A influência exercida por Niemeyer não significa uma aceitação tranquila. Seu trabalho foi questionado no passado pela pretensão e ainda hoje é criticado pela funcionalidade precária. “A obra de Niemeyer se insere nos marcos dos tempos heroicos do modernismo, que dá privilégio à forma, e pensa a obra como algo para ser apreciado por espectadores, e não usado por atores”, diz o professor de arquitetura Frederico Flósuclo, da Universidade de Brasília. Essa preocupação com o que é visto de fora muitas vezes resultou em espaços internos com problemas de iluminação, ventilação, dificuldade para mobiliar e dispor objetos. O Museu de Arte Contemporânea de Niterói não tem lugar para guardar o acervo. Outra obra que provoca controvérsia é o Museu Histórico de Brasília, construído em 2006. O prédio em forma de cúpula fica selado e enterrado numa praça cimentada. Isso provoca problemas climáticos em seu interior. Niemeyer também foi atacado por receber encomendas sem licitação, especialmente em Brasília. Além de seu notório saber, que lhe daria vantagens sobre os demais, há uma portaria segundo a qual novas edificações poderiam ser diretamente pedidas apenas a ele e a Lúcio Costa, que morreu em 1998. Com isso, o escritório de Niemeyer foi acusado de intermediar interessados em construir sem ter de passar por concorrências.

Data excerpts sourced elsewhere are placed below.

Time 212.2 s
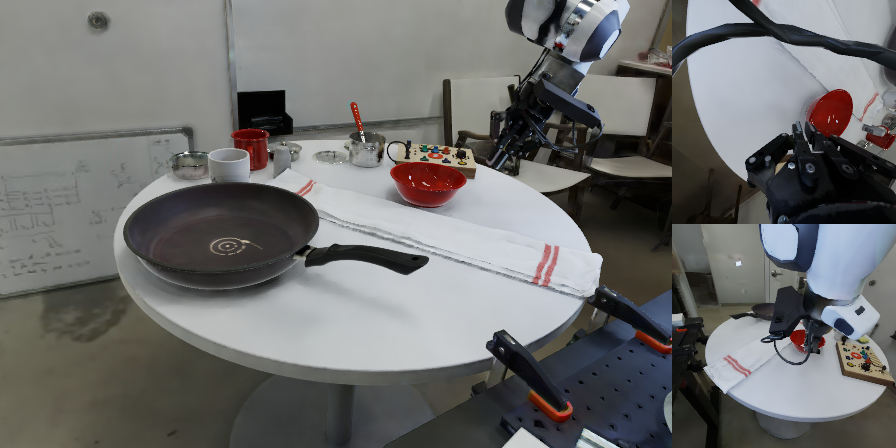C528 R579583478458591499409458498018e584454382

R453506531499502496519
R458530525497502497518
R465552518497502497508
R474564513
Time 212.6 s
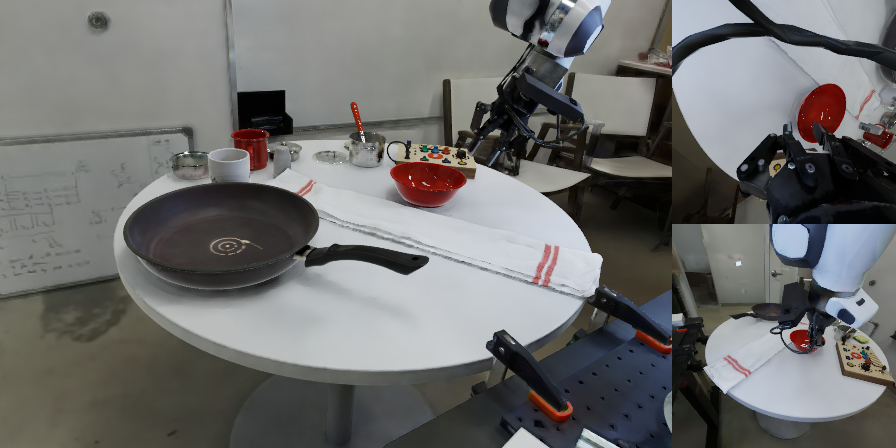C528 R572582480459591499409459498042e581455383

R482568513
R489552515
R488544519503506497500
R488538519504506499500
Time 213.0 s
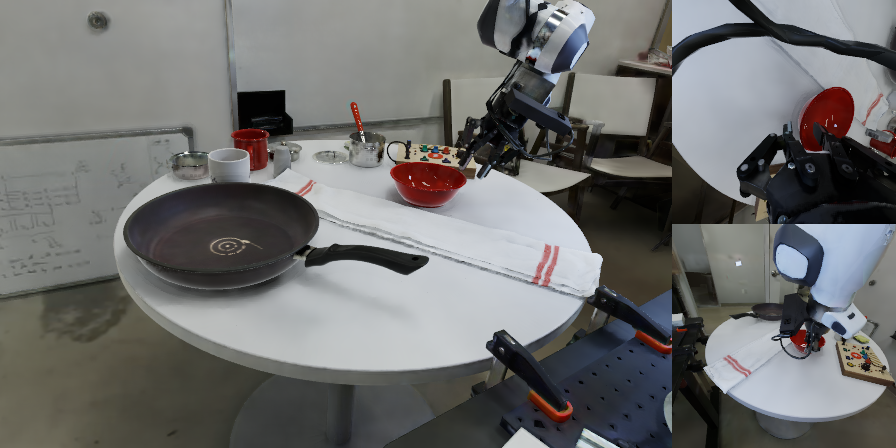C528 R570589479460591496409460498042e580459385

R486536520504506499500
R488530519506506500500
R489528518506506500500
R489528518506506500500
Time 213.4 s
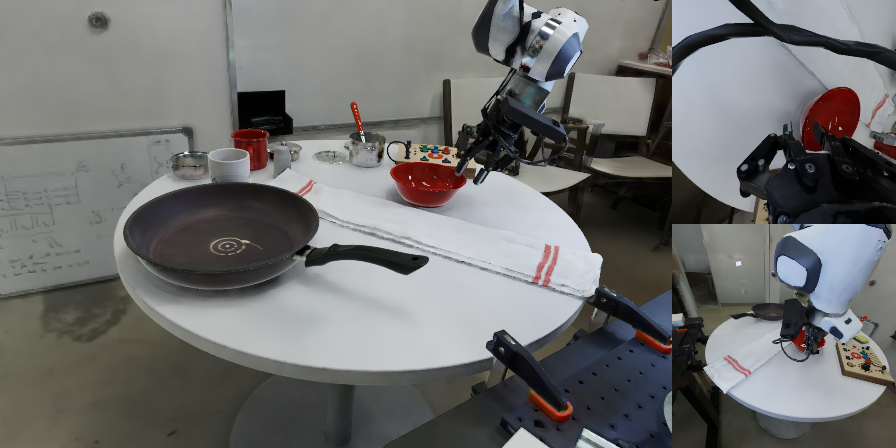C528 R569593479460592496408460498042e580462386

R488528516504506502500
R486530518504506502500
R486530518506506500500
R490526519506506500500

Nenhuma das controvérsias em torno de Niemeyer mascara um fato objetivo: entre os artistas brasileiros do século XX, ele é um dos três que podem ser chamados de gênio, ao lado dos músicos Heitor Villa-Lobos e Antônio Carlos Jobim. É também o responsável por tornar a arquitetura, arte sem tradição no Brasil, algo “pop”, uma linguagem discutida e apreciada por todos – contribuição cultural inestimável. O melhor jeito de entender a revolução de Niemeyer é mesmo por suas obras, retratadas a partir da página 52 pelas lentes do fotógrafo Cristiano Mascaro. E do exame de sua incrível trajetória de vida, esmiuçada a partir da página 62, narrativa que tem Brasília como vértice. Vale citar novamente Norman Foster: “Brasília não é uma cidade projetada. Seria mais correto dizer que é coreografada. Cada um de seus prédios, de composição fluida, parece a imagem congelada de um bailarino num instante do espetáculo”. Niemeyer mostrou ao mundo que arquitetura é ritmo, arte, movimento – e o mundo aprendeu a dançar a música de concreto criada por ele.